Frequently Asked Questions

At what age do most people start unretiring?

Unretiring happens across a wide age range, from people in their early 60s to those in their late 70s. Most commonly, it occurs between ages 65-72, often triggered by health insurance transitions, Social Security timing considerations, or the realization that spending assumptions didn’t match reality after a few years of retirement.

Is unretiring more common now than in the past?

Yes. Longer lifespans, the decline of pension plans, rising healthcare costs, and the availability of flexible and remote work have all made unretiring more common and more feasible. Surveys suggest that over 30 percent of recent retirees have considered returning to work, compared to lower rates in previous decades.

Will unretiring delay my Social Security benefits?

Unretiring itself doesn’t affect Social Security if you’ve already claimed. However, if you’re considering returning to work before claiming, you can strategically delay Social Security to increase lifetime benefits. If you claim before full retirement age and earn above a certain threshold ($23,400 in 2024), your benefits are reduced.

How much part-time income do I need to make unretiring worthwhile?

This depends entirely on your financial situation. Even $500-$1,000 monthly can significantly extend a retirement timeline through lower withdrawal rates from savings. However, you should consult a financial advisor to determine what income level addresses your specific shortfall while accounting for taxes and healthcare implications.

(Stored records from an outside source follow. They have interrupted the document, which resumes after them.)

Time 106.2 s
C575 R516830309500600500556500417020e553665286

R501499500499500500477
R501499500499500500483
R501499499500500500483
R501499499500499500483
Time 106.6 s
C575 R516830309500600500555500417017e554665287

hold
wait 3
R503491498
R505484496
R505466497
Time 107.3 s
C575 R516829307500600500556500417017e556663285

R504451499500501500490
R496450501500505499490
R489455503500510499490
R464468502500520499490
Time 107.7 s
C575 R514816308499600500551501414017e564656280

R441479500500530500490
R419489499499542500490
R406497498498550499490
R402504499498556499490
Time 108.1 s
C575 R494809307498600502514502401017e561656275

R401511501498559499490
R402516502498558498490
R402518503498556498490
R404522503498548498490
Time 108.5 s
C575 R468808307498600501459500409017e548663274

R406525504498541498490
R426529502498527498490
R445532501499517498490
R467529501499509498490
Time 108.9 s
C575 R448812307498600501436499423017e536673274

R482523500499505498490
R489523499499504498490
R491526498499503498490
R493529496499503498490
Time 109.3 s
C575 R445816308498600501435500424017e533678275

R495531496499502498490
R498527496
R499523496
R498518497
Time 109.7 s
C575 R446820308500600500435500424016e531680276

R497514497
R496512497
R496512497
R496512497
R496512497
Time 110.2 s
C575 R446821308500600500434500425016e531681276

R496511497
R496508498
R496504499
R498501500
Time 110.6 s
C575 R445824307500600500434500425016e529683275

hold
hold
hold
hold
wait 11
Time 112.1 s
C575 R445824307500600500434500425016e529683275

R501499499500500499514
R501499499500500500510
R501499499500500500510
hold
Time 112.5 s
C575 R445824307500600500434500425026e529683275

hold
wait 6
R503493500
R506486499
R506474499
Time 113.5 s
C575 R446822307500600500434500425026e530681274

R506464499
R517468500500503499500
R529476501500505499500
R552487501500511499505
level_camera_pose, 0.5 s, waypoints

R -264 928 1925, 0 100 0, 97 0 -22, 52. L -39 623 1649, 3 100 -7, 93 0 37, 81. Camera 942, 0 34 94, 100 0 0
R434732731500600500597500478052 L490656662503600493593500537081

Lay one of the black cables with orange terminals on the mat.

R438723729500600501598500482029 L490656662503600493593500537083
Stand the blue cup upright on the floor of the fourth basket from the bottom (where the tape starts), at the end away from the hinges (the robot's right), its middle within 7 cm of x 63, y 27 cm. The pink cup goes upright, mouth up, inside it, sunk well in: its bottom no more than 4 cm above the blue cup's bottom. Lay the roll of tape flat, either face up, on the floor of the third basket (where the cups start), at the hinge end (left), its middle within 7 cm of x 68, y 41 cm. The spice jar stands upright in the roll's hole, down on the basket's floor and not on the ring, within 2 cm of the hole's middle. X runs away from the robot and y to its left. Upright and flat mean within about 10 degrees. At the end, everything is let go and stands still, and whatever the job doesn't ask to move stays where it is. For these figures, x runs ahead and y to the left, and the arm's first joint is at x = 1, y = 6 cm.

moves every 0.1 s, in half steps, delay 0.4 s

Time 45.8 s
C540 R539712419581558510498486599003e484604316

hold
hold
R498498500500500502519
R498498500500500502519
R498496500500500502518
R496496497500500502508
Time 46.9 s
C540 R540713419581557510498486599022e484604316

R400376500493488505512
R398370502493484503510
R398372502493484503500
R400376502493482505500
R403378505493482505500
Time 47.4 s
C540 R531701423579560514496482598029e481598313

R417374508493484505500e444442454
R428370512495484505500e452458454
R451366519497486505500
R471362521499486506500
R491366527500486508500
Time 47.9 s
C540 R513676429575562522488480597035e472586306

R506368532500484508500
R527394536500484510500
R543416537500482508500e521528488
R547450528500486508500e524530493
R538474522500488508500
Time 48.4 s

Can I unretire and still claim Medicare?

Yes. Once you’re eligible for Medicare at 65, your eligibility doesn’t change based on whether you’re working. However, if you have employer health coverage through unretirement work, you may want to evaluate whether to use that or Medicare, as it affects your overall costs and coverage.

What should I tell potential employers about the gap in my resume?

Be straightforward. Employers increasingly expect to see retirement gaps, and many are actively seeking older workers for flexible or part-time roles. Frame it honestly: “I retired in [year], and I’m now looking for part-time/flexible work that fits my lifestyle,” rather than hiding the gap.